Despite numerous differences between microarray data and quantitative RT-PCR data, the designation of transcripts as cis regulated was relatively consistent. This finding suggests that cis regulation is a stable characteristic of individual transcripts, which is detectable, independent of the number of animals or environmental influences. In contrast, for trans eQTL the analysis of a high number of individuals by real-time RT-PCR and a more limited number of individual samples by microarrays did not show any common results. The finding may be explained by the presence of type 1 or type 2 errors, which may occur with any of the approaches because of the small number of individuals, limited mapping resolution and/or small effects from the underlying eQTL. Petretto et al. (2006) reported that trans eQTL generally have effects that are smaller in size and have higher false discovery rates than cis eQTL. In our study, estimates of the effects of eQTL detected by microarrays were much larger than those of eQTL derived from real-time RT-PCR. A bias exists, when estimating QTL effects, towards an overestimation of the phenotypic variances associated with the QTL at lower numbers of individuals (Beavis effect) (Beavis, 1998; Xu, 2003). An important stipulation in expression genetics is that the size of the mapping panel is an important determinant of success. The number of animals in a study has a significant role in the identification of trans effects, but it has a relatively small effect on the discovery of cis eQTL. The observation that cis eQTL was more consistently detected than trans eQTL was also made by comparing the results from different studies of eQTL with different numbers of animals and different tissue types (Brem et al., 2002; Yvert et al., 2003; Morley et al., 2004; Göring et al., 2007). Göring et al. (2007) found that none of their trans eQTL could be confirmed between their study and a previous study of Morley et al. (2004).

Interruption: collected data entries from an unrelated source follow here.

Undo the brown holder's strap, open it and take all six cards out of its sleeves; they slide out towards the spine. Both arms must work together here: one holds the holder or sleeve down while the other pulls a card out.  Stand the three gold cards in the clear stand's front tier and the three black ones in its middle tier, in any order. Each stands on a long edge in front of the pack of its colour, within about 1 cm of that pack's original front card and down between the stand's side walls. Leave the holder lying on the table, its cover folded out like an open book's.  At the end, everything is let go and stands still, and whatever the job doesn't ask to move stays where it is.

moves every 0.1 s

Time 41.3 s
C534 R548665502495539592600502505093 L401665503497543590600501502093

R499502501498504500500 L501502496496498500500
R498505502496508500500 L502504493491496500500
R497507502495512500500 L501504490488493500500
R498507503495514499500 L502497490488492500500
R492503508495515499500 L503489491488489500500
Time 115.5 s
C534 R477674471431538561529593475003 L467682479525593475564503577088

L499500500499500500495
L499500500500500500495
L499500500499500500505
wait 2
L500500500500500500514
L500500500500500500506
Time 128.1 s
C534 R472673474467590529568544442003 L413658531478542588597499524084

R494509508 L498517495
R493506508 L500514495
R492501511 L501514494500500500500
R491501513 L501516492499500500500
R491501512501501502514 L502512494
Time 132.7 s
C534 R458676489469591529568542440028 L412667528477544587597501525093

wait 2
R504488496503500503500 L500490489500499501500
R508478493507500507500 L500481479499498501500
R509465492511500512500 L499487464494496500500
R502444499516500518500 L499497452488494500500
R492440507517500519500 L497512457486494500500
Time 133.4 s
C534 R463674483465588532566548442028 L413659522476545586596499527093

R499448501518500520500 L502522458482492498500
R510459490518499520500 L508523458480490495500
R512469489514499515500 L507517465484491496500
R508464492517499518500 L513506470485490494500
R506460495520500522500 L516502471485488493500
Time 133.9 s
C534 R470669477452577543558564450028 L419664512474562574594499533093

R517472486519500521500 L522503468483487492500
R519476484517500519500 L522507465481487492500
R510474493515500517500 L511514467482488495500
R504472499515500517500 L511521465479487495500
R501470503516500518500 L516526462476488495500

We also attempted to identify SNPs in genes that could give rise to strong cis eQTL in a porcine population. Typically, cis-acting eQTL are considered to include SNPs that are within 100 kb upstream and downstream of the gene that is affected by that eQTL. On the basis of earlier work involving human genes with promoter polymorphisms, it has been estimated that a sizable fraction of cis-variants (about one-third of the SNPs in promoters) may alter gene expression (Hoogendoorn et al., 2003; Buckland, 2004). One study recently reported on the investigation of cis-regulatory variations in 3′-UTRs for a set of genes showing cis-acting regulation in a panel of mouse recombinant congenic strains (Lee et al., 2006). In farm animals, annotation of the promoter regions for most genes is incomplete. Accordingly, our SNPs are located in the coding region or at the 5′- or 3′-UTR. It is not likely that these SNPs are responsible for differential expressions, that is, causal SNPs. However, in the F2 population, regions of linkage disequilibrium are often large and thus SNPs may serve as linkage disequilibrium markers for any causal SNP. SNPs, in genes that give rise to strong cis eQTL in a F2 population, have a role in disrupting eQTL when they are used as fixed effects (except for the SNP in ZDHHC5). In our study, one haplotype of the AHNAK gene and two other single SNPs are associated with the variation in their expression in the F2 population. The identification of causative polymorphisms and the determination of their functional roles are even more challenging because there are several different molecular mechanisms through which mRNA levels in cells can be regulated. Such putative candidate polymorphisms that affect the transcription of a given gene may be prioritized for experimental validation, and hypotheses can be generated for the possible biological roles of candidate regulatory SNPs based on an examination of the data.

In summary, this is to our knowledge the first report to address the relative sensitivity of the detection of cis and trans eQTL effects, based on the sample size and the methods used to detect expression levels. Sample size has a significant role with regard to statistical power, not only in the detection of eQTL but also in the determination of the kind of eQTL (cis, trans effects), as shown in this study. Cis regulation was more consistent than trans eQTL. The expression level of genes associated with low-heritable traits is predominantly controlled by trans eQTL.